Le retour de l’ancien membre du HCE en France est marqué par un antécédent spectaculaire. Dans la nuit du 25 au 26 avril 2001, alors qu’il faisait la promotion de son livre, il est sorti précipitamment de France. Pour cause: dans la matinée du 25, les maîtres Wiliam Bourdon et Antoine Comte introduisent devant le procureur de la République de Paris une plainte pour « torture et traitements cruels, inhumains et dégradants » contre le général. Les services français de police n’ont pu procéder à l’audition du général. Le parquet de Paris classera la plainte, en juin 2001, compte tenu du fait que le général Nezzar n’était pas, ou plus, sur le territoire français. A la désapprobation née de cette opération d’évacuation, le Quai d’Orsay a fait valoir que le général Nezzar se trouvait en « mission officielle » en France. Le général n’occupe plus une fonction officielle depuis 1994, date à laquelle le HCE a été dissous et le poste de ministre de la Défense a changé de main.
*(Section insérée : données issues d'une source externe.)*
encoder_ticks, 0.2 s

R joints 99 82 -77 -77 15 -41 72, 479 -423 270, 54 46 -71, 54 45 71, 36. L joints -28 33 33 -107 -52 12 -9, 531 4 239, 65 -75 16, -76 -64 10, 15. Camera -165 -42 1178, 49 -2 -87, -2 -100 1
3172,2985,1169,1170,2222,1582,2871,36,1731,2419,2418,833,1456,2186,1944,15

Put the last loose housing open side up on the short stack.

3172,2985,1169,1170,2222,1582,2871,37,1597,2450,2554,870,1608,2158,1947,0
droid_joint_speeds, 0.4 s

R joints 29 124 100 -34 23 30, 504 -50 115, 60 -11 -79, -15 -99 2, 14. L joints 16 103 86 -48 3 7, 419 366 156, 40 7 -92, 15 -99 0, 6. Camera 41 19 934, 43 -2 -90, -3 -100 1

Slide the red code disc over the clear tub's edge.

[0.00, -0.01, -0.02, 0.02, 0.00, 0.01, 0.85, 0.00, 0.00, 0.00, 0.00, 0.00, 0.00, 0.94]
Aujourd’hui, la machine médiatique française tente, tant bien que mal, de recréer les mêmes conditions de pression autour de cette affaire. La semaine dernière, un autre livre mettant en cause le général dans des « crimes de torture » est paru en France. Son auteur, Lyes Laribi, est derrière la plainte qui a été déposée contre le général en avril 2001 et qui l’avait obligé à raser les murs.
A l’audience de demain, le général Nezzar n’attaquera pas directement le livre de Souaïdia, La sale guerre, paru aux éditions La Découverte et vendu à 65.000 exemplaires, mais les propos qu’il a tenus lors d’une émission diffusée par la chaîne de télévision française, La Cinquième. Marc Tessier, président de France télévisions est cité à comparaître à cet effet aux côtés de Souaïdia.
Une brochette impressionnante de témoins, donnera, d’un côté comme de l’autre, du poids aux thèses en confrontation. Pas moins de quatre anciens ministres ont été appelés à la rescousse de Nezzar. Ce dernier devra, toutefois, se passer de la participation de Khalida Messaoudi citée avant son ascension dans les arcanes ministériels. Souaïdia aura été, de son côté, l’artisan d’une littérature subversive qui ne manquera pas de faire le bonheur des relais médiatiques.